Северный полюс, кремлевский пул, блеск софитов… Даже бабушки-уборщицы из кинотеатра показывали на Быкова скрюченными пальцами и уважительно шептали: «Во! Писатель!» На меня окружающие показывали пальцем, только чтобы сказать, что я испачкал лицо. Все вокруг давным-давно чего-то добились. Ну или в крайнем случае определились с тем, чего они станут добиваться. Или (если случай совсем уж крайний) решили, что добиваться не станут ничего, и обозвали тех, кто все-таки добился, козлами и карьеристами.

А я?

3

По залу бродили интеллектуалы и светские львицы. Мужчины общались: насколько мне было слышно, пороли откровенную чушь. Это было в порядке вещей, потому что, как известно даже детям, никакого отношения к интеллекту русские интеллектуалы не имеют. Светские львицы были очень блестящие… особенно у них блестели глаза. Дамы пытались вызывать у окружающих мужчин эрекцию, но те давно привыкли к их ужимкам и не обращали внимания. По степени сексуальной привлекательности львицы не сильно отличались от дрессированных мартышек.

Я достал сигареты и закурил. Очередь к бару продвинулась еще на одного человека. В голову лезли странные мысли. О своем детстве я почти никогда не вспоминаю. Оно не имеет ко мне, нынешнему, никакого отношения. Та жизнь давно кончилась, маленького мальчика, носившего то же имя, что и я, давно нет. От первых десяти лет жизни осталось всего несколько картинок: сирень на Марсовом поле… чайки, отдыхающие на оградах императорских парков.
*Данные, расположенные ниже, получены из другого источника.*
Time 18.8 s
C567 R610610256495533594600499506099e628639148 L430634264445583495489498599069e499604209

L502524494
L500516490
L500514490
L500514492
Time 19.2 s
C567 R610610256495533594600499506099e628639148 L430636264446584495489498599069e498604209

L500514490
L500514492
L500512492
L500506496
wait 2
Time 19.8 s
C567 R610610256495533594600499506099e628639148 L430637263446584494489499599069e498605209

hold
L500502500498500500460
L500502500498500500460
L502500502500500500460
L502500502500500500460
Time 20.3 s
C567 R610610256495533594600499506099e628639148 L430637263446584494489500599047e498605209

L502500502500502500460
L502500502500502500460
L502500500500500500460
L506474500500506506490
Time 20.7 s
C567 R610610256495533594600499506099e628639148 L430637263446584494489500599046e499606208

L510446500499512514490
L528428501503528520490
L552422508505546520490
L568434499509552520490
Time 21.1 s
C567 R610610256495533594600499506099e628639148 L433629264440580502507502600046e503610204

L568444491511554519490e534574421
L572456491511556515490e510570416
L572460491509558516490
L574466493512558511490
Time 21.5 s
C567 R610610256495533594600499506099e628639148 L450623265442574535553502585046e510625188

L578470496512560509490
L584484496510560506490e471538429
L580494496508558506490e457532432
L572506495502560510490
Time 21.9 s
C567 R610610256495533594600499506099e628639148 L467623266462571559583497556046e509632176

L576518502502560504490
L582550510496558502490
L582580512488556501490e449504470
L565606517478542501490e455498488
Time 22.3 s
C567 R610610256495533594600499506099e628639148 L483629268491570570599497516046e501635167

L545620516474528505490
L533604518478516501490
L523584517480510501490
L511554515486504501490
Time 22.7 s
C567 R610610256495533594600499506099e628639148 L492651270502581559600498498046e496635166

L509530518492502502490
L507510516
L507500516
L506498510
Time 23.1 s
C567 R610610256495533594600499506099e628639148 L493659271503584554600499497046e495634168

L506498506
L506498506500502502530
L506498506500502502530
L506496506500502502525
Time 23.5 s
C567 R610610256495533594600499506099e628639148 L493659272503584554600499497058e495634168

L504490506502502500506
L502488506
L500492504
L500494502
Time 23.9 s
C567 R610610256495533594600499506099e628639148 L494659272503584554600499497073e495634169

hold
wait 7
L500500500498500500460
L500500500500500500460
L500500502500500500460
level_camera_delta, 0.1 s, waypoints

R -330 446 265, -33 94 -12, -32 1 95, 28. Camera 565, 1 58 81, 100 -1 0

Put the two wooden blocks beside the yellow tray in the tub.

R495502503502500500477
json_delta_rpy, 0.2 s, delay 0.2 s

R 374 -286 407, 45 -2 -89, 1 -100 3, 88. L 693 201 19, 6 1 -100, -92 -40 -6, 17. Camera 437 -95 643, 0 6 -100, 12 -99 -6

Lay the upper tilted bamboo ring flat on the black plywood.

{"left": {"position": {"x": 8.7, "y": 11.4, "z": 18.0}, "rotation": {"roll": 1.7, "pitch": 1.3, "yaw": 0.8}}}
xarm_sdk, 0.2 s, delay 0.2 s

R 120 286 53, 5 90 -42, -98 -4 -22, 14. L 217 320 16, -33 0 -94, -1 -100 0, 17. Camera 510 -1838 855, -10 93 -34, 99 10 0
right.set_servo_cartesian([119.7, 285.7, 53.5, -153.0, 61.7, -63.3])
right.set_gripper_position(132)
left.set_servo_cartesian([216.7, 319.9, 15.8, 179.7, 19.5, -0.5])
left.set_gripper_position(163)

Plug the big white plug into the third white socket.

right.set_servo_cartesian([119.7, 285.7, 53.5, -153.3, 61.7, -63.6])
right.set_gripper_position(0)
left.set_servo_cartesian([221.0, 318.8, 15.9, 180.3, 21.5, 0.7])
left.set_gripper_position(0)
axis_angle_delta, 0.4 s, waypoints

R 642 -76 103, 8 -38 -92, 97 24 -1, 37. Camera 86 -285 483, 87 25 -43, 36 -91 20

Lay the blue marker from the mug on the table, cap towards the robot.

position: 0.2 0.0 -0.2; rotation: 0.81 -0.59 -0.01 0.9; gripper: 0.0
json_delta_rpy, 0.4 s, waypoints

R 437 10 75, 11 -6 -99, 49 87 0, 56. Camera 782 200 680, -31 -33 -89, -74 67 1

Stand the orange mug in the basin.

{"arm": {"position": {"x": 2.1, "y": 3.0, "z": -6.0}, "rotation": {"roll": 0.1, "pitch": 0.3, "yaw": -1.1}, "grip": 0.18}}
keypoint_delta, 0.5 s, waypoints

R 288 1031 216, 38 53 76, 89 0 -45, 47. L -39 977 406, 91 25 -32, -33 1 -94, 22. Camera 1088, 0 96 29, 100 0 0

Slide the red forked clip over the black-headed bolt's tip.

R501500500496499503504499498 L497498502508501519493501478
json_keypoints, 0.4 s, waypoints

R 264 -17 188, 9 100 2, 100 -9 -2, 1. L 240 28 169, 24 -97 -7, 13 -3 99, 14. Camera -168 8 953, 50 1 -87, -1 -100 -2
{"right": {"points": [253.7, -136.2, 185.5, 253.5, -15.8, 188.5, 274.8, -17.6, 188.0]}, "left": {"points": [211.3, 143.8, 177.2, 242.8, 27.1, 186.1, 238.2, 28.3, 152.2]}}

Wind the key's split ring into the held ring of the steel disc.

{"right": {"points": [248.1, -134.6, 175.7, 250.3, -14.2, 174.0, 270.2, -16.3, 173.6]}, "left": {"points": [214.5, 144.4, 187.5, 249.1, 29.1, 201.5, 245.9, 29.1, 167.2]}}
Квартира моих родителей располагалась на самой набережной Невы. В ней были неимоверной высоты потолки, и на этих потолках резвились сохранившиеся с дореволюционных времен пузатые ангелы. У отца была огромная библиотека. Не такая огромная, как сейчас у меня, зато куда лучшего качества. Книжки рядами стояли на полках, а полки уходили под самый потолок. Это были добрые и умные книжки. Они пахли пылью и не спеша рассказывали мне, маленькому, о мире, в котором предстоит жить. Тогда я еще не знал, что книжки всегда врут. Снаружи родительской комнаты лежал еще незнакомый мне мир, но в детстве я совсем не сомневался, что он будет мне таким же домом, как и эта комната.

Еще в комнате стояло огромное отцовское кресло. Я долго рылся на тех полках, до которых мог дотянуться, долго выбирал, какую именно книжку стану сегодня листать, а потом садился в кресло, и начиналось самое главное. У кресла были удобные широкие подлокотники. Именно на них я и предпочитал сидеть со своими пахнущими пылью друзьями. Потом подлокотник наконец треснул. Произошло это в том году, когда жизнь первый раз треснула мне по носу. А еще некоторое время спустя я навострился бить ей в ответ. С тех пор так и пошло: жизнь лупит меня, я не упускаю случая дать сдачи. А вспоминать о детстве теперь мне вроде и ни к чему.

Да и о том, что было после детства, тоже. Недавно в Петербурге сдуру я стал набирать в «Контакте» фамилии знакомых девушек. Всех, кого смог вспомнить. Черт возьми, вспомнить удалось слишком многих. Даже тех, кого я постарался забыть насовсем. Прошлое — это ведь такая штука, которая, даже закончившись, никогда не кончается насовсем.